There is no = between --loglevel and debug these are 2 separate arguments and therefore the list: args: ["--loglevel", "trace"] which should be added to your deployment YAML (or replace trace by debug for a 1st less verbose trial)

Sorry I do not have access to a OpenShift platform but this work perfectly well on my local K8s

jmazzitelli commented 5 years ago

Yes, I did turn on trace before. That was my "UPDATE 2" of comment https://github.com/osixia/docker-openldap/issues/346#issuecomment-518676500.

Here it is again when I enable trace via: args: ["--loglevel", "trace"]

$ oc logs ldap-d8b746657-jtks8 
*** CONTAINER_LOG_LEVEL = 5 (trace)
*** Run commands before finish...
*** Killing all processes...

$ oc get pods
NAME                   READY   STATUS             RESTARTS   AGE
ldap-d8b746657-jtks8   0/1     CrashLoopBackOff   4          2m39s

jmazzitelli commented 5 years ago

@BertrandGouny any ideas what could be the problem here?

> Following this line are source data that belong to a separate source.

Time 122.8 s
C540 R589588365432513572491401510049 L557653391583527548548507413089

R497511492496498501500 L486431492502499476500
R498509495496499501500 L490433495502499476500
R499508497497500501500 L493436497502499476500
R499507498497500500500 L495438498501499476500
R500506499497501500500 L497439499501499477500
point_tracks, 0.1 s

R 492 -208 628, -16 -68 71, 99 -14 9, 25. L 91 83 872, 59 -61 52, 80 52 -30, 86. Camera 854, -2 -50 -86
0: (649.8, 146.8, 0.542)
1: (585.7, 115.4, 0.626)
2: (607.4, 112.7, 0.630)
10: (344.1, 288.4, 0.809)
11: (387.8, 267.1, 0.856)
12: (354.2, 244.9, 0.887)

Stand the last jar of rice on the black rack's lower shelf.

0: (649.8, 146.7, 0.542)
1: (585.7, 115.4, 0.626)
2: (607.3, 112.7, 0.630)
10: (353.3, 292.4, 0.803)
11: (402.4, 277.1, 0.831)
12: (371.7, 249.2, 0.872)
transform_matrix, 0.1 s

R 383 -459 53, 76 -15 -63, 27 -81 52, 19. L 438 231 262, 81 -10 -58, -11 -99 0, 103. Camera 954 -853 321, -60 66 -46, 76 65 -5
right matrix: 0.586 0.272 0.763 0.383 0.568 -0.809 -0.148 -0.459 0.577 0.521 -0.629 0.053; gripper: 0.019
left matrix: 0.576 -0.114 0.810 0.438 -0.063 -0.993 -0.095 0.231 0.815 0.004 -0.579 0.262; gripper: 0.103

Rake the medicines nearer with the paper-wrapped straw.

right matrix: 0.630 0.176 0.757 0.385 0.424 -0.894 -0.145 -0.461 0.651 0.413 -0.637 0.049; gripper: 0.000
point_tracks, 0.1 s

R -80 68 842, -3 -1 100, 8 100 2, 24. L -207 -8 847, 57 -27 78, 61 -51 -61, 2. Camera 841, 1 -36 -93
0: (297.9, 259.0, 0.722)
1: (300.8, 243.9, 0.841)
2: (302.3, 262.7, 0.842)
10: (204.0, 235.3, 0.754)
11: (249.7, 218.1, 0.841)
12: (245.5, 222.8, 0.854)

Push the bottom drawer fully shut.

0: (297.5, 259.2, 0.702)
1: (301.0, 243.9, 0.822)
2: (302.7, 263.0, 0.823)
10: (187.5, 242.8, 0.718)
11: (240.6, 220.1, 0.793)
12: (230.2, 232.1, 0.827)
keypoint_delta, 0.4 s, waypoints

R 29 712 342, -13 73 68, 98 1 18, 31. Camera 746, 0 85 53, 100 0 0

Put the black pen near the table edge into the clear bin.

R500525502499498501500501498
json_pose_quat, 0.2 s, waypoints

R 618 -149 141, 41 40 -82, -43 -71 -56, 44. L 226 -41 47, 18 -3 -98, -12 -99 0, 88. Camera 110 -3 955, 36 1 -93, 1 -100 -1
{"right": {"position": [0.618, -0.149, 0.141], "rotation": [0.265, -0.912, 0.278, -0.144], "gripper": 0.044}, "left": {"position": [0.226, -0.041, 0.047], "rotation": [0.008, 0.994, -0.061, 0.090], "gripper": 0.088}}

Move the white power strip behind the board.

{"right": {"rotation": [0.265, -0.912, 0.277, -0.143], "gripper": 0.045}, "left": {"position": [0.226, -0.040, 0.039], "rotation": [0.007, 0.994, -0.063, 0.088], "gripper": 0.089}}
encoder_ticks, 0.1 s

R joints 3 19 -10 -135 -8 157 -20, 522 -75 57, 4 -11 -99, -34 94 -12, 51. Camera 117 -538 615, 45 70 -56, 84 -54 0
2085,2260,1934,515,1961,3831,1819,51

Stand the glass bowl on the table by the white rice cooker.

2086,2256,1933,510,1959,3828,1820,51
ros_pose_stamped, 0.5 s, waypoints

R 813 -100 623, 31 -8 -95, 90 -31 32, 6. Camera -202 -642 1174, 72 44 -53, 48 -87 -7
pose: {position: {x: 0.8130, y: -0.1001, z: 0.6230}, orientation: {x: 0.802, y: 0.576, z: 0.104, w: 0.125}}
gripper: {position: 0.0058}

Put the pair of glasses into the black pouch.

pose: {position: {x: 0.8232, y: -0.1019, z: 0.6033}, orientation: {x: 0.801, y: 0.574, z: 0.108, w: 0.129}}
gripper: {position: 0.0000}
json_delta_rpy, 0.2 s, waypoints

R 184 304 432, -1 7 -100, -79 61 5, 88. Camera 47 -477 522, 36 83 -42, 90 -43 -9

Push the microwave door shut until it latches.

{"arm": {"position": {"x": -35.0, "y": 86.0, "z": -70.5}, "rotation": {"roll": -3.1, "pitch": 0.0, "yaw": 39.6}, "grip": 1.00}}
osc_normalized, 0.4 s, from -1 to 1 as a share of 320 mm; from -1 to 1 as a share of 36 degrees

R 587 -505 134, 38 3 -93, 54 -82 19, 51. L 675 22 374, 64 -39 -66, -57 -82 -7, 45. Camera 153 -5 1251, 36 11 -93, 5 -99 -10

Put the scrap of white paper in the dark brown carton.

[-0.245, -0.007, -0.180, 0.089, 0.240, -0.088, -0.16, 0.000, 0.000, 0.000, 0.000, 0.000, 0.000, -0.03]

mq2195 commented 5 years ago

I am having exactly the same error trying podman. Container gets created with status Exited

sudo podman run -d -u 1000 -p 192.168.122.1:389:389 -p 192.168.122.1:636:636 --name openldap --restart=always -h example.net -e LDAP_ORGANISATION="EXAMPLE" -e LDAP_DOMAIN="example.net" -e LDAP_ADMIN_PASSWORD="MZGYJgLOBYyVl3bi6CML8wUJtXicxUuQ" -e LDAP_CONFIG_PASSWORD="Rz1crAC3c63qomK8XJUCoW1zSlYVpmIq" -e LDAP_TLS_CRT_FILENAME=ldap.example.net.crt -e LDAP_TLS_KEY_FILENAME=ldap.example.net.key -e LDAP_TLS_CA_CRT_FILENAME=ca.crt -v /home/zzz/openldap/db:/var/lib/ldap -v /home/zzz/openldap/config:/etc/ldap/slapd.d -v /home/zzz/openldap:/container/service/slapd/assets/certs osixia/openldap:1.2.4 --loglevel info

uid 1000 has access to volumes error:

sudo podman logs openldap
*** CONTAINER_LOG_LEVEL = 3 (info)
*** Killing all processes...

when permissions were not set correctly (container did not have access to volumes):

sudo podman logs openldap                                                                                                                                                                                                   
*** CONTAINER_LOG_LEVEL = 3 (info)                                                                                                                                                                                                            
*** Search service in CONTAINER_SERVICE_DIR = /container/service :                                                                                                                                                                            
*** link /container/service/:ssl-tools/startup.sh to /container/run/startup/:ssl-tools                                                                                                                                                        
*** link /container/service/slapd/startup.sh to /container/run/startup/slapd                                                                                                                                                                  
*** link /container/service/slapd/process.sh to /container/run/process/slapd/run                                                                                                                                                              
*** Set environment for startup files                                                                                                                                                                                                         
*** Environment files will be proccessed in this order :                                                                                                                                                                                      
Caution: previously defined variables will not be overriden.                                                                                                                                                                                  
/container/environment/99-default/default.startup.yaml                                                                                                                                                                                        
/container/environment/99-default/default.yaml                                                                         

To see how this files are processed and environment variables values,                                                                                                                                                                         
run this container with '--loglevel debug'                                                                                                                                                                                                    
*** Running /container/run/startup/:ssl-tools...                                                                                                                                                                                              
*** Running /container/run/startup/slapd...                                                                                                                                                                                                   
chown: cannot read directory '/var/lib/ldap': Permission denied                                                                                                                                                                               
*** /container/run/startup/slapd failed with status 1                                                                                                                                                                                         

*** Killing all processes...

I just installed podman to evaluate how easy it is going to be to migrate out of docker... it looks like I will have to read some friendly podman manuals...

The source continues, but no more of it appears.